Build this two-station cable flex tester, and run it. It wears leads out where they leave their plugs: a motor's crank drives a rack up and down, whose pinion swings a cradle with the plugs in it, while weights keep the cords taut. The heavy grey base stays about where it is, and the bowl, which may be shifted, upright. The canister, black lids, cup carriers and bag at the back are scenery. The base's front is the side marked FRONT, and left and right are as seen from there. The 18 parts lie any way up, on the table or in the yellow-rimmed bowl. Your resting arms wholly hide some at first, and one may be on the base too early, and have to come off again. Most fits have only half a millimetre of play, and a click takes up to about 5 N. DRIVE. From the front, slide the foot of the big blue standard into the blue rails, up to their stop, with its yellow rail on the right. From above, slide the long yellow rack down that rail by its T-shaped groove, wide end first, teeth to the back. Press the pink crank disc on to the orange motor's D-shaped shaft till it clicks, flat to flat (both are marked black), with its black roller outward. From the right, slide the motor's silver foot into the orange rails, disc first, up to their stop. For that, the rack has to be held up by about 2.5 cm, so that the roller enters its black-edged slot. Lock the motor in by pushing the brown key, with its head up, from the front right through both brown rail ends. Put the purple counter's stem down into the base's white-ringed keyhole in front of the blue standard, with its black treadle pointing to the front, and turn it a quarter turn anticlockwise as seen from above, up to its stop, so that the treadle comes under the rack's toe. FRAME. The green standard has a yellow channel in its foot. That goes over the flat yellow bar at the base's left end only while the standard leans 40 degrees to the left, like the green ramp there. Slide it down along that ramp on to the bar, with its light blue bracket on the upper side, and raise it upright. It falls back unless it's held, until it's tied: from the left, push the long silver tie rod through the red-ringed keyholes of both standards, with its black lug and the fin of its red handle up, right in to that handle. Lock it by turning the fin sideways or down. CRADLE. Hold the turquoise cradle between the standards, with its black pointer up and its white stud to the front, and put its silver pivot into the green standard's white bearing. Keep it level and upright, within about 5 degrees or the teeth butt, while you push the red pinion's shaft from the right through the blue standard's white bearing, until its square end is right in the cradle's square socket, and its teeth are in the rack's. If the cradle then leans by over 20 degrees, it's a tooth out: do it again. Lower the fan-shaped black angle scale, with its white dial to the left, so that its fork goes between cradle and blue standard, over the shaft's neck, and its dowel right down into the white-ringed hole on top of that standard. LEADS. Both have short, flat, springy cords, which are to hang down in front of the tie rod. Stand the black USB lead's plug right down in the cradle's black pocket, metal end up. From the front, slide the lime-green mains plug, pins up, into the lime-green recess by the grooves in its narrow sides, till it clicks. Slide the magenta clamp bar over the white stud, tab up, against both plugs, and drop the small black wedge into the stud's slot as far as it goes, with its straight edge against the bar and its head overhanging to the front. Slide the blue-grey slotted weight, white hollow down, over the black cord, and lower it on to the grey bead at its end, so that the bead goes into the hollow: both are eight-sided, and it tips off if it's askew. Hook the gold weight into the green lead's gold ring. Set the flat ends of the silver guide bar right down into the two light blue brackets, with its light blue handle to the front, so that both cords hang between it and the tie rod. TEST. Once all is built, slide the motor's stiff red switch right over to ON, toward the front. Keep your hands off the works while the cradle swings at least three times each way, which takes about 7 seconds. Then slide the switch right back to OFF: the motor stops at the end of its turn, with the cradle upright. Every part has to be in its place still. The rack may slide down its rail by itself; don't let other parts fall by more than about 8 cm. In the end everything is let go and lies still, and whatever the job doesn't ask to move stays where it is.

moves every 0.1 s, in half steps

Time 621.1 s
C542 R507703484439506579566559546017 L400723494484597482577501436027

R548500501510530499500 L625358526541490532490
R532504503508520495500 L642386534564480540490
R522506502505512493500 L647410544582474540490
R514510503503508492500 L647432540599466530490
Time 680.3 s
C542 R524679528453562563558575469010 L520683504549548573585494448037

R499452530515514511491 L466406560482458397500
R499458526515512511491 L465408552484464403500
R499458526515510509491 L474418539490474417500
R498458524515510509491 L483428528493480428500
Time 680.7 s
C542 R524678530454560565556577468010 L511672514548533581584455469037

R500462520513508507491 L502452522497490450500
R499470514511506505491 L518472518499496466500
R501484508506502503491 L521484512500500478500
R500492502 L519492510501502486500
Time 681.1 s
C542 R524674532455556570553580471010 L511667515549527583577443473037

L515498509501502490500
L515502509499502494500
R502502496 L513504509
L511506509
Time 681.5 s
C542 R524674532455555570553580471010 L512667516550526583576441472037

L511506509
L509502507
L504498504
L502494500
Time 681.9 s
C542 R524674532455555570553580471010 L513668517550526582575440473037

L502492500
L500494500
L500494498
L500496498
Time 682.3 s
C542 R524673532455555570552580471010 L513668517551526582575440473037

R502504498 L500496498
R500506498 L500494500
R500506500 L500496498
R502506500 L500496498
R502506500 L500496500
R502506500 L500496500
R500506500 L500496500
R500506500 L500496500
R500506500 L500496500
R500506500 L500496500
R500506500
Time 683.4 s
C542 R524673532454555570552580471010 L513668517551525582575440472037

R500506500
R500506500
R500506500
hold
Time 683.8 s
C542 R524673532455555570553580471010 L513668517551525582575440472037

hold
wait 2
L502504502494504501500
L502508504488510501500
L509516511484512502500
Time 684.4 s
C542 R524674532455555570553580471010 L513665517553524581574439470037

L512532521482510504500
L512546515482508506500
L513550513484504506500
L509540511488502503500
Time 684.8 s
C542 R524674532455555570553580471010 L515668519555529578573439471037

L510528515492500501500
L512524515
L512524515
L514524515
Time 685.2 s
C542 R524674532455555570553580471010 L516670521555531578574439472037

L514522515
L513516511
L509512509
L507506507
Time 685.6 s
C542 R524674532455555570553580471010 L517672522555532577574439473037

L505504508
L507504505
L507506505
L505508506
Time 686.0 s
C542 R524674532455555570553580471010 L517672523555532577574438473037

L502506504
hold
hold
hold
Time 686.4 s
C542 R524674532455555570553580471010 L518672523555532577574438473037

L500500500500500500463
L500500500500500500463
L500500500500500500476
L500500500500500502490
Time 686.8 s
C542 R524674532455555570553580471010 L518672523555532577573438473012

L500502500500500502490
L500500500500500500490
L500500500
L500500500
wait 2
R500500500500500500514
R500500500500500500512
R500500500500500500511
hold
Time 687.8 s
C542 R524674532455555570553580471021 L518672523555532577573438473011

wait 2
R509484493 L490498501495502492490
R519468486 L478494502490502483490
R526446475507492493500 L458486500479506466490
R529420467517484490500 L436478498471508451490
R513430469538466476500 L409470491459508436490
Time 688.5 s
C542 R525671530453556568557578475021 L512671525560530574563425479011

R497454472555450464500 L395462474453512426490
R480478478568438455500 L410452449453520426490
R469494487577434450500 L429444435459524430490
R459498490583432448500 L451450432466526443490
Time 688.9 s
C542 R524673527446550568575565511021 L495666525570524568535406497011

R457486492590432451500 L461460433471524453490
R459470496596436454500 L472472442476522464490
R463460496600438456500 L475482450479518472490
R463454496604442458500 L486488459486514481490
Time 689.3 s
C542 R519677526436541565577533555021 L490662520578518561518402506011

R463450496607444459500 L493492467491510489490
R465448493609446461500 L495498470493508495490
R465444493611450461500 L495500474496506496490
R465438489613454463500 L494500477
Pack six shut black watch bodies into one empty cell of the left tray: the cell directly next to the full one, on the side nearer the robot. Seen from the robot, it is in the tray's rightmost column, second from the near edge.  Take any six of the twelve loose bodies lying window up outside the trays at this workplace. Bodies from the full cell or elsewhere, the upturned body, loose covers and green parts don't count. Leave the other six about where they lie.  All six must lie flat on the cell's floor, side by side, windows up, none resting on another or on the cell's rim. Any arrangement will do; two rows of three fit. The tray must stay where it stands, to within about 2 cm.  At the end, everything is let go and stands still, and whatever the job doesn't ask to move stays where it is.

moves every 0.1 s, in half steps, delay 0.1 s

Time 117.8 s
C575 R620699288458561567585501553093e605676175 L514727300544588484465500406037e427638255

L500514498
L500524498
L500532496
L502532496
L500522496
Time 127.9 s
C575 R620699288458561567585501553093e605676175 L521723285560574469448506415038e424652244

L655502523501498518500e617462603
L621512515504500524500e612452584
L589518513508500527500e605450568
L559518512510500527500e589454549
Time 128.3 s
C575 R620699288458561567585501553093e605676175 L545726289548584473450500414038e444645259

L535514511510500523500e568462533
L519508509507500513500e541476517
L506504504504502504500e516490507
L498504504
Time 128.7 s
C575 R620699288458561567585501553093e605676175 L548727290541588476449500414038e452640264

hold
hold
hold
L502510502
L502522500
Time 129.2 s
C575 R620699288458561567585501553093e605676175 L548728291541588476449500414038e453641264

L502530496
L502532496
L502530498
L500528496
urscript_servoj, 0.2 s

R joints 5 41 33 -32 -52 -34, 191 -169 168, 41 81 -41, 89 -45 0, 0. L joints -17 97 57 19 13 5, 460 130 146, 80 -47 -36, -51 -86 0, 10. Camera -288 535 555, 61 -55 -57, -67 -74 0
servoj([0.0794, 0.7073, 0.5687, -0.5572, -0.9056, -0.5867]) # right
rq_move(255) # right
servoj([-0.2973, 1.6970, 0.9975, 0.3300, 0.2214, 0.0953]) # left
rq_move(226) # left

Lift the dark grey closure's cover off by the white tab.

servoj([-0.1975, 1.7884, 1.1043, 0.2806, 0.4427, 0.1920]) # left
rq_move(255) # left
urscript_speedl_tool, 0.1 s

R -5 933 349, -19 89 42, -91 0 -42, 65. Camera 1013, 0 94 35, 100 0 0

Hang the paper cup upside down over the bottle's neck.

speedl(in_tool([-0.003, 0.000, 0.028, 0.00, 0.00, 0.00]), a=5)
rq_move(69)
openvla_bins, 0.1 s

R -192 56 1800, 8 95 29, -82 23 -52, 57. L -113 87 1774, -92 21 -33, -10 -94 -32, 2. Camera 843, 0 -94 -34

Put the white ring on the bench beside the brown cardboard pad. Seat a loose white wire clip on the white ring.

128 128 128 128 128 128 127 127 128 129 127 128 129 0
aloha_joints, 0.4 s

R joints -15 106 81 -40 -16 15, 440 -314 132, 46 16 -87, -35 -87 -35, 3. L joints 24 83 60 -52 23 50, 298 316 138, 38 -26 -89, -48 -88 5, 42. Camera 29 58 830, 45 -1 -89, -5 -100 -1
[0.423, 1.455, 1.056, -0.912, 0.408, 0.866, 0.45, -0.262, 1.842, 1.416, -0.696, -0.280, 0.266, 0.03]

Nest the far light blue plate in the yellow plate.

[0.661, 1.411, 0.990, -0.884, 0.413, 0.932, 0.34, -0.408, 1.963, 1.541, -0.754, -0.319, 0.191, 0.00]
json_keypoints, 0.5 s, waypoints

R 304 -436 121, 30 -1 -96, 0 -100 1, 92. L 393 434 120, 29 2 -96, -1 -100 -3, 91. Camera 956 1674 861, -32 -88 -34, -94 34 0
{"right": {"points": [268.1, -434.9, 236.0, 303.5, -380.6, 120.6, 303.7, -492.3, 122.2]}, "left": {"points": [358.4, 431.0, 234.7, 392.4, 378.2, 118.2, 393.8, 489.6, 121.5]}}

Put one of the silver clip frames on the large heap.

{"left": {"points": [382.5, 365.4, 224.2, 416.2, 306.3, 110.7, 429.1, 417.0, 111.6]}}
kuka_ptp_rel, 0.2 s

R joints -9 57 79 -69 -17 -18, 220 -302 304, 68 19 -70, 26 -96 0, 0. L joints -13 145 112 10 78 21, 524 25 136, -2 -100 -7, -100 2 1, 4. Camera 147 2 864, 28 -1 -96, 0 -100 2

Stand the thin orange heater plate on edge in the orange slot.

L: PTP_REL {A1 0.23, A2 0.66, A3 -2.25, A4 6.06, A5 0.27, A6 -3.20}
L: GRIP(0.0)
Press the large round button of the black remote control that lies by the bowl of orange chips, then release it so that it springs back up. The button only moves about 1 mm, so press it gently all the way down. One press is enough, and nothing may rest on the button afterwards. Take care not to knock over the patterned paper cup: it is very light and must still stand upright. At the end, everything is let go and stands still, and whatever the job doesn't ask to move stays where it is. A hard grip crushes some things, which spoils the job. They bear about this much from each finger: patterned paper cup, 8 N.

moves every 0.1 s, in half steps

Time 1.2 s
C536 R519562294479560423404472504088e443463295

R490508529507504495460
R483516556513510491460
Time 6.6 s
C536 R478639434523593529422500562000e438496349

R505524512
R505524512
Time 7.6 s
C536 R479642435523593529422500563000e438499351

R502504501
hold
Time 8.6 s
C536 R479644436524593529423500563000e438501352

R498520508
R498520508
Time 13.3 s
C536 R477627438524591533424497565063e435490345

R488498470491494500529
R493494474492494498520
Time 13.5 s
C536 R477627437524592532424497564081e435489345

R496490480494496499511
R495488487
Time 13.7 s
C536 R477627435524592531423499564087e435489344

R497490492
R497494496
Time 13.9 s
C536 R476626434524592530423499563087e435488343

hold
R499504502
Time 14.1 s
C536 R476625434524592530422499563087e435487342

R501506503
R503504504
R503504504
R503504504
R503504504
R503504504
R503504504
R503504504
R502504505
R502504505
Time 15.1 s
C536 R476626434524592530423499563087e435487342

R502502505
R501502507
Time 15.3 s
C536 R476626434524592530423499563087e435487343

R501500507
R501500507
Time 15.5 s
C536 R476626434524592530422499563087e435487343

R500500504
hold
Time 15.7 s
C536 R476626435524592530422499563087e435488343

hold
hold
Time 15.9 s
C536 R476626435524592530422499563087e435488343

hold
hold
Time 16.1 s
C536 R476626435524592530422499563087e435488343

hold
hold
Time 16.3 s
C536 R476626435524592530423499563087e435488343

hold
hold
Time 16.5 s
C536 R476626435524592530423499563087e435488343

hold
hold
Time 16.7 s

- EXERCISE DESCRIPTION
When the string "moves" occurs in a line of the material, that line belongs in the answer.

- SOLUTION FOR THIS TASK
moves every 0.1 s, in half steps
moves every 0.1 s, in half steps, delay 0.1 s
Press the large round button of the black remote control that lies by the bowl of orange chips, then release it so that it springs back up. The button only moves about 1 mm, so press it gently all the way down. One press is enough, and nothing may rest on the button afterwards. Take care not to knock over the patterned paper cup: it is very light and must still stand upright. At the end, everything is let go and stands still, and whatever the job doesn't ask to move stays where it is. A hard grip crushes some things, which spoils the job. They bear about this much from each finger: patterned paper cup, 8 N.
moves every 0.1 s, in half steps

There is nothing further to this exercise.